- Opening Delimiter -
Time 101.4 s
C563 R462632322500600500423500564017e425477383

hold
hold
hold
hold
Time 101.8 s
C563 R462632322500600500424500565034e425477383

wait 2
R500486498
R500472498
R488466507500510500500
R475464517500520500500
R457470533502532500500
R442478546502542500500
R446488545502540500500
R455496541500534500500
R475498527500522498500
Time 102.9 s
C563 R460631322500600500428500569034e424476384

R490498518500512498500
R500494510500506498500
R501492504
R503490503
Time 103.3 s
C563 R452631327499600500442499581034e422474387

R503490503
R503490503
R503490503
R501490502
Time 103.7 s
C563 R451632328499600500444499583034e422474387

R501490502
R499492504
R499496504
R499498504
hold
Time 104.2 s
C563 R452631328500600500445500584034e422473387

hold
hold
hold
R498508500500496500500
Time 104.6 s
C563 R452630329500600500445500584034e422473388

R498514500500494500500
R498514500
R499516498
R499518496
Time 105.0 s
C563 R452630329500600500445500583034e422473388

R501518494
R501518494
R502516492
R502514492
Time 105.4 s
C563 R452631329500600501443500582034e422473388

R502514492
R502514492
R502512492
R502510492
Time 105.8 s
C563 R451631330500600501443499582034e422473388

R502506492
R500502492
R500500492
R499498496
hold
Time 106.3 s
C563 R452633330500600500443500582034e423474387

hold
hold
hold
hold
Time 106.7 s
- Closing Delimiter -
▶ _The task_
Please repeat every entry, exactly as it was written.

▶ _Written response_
Time 101.4 s
C563 R462632322500600500423500564017e425477383

hold
hold
hold
hold
Time 101.8 s
C563 R462632322500600500424500565034e425477383

wait 2
R500486498
R500472498
R488466507500510500500
R475464517500520500500
R457470533502532500500
R442478546502542500500
R446488545502540500500
R455496541500534500500
R475498527500522498500
Time 102.9 s
C563 R460631322500600500428500569034e424476384

R490498518500512498500
R500494510500506498500
R501492504
R503490503
Time 103.3 s
C563 R452631327499600500442499581034e422474387

R503490503
R503490503
R503490503
R501490502
Time 103.7 s
C563 R451632328499600500444499583034e422474387

R501490502
R499492504
R499496504
R499498504
hold
Time 104.2 s
C563 R452631328500600500445500584034e422473387

hold
hold
hold
R498508500500496500500
Time 104.6 s
C563 R452630329500600500445500584034e422473388

R498514500500494500500
R498514500
R499516498
R499518496
Time 105.0 s
C563 R452630329500600500445500583034e422473388

R501518494
R501518494
R502516492
R502514492
Time 105.4 s
C563 R452631329500600501443500582034e422473388

R502514492
R502514492
R502512492
R502510492
Time 105.8 s
C563 R451631330500600501443499582034e422473388

R502506492
R500502492
R500500492
R499498496
hold
Time 106.3 s
C563 R452633330500600500443500582034e423474387

hold
hold
hold
hold
Time 106.7 s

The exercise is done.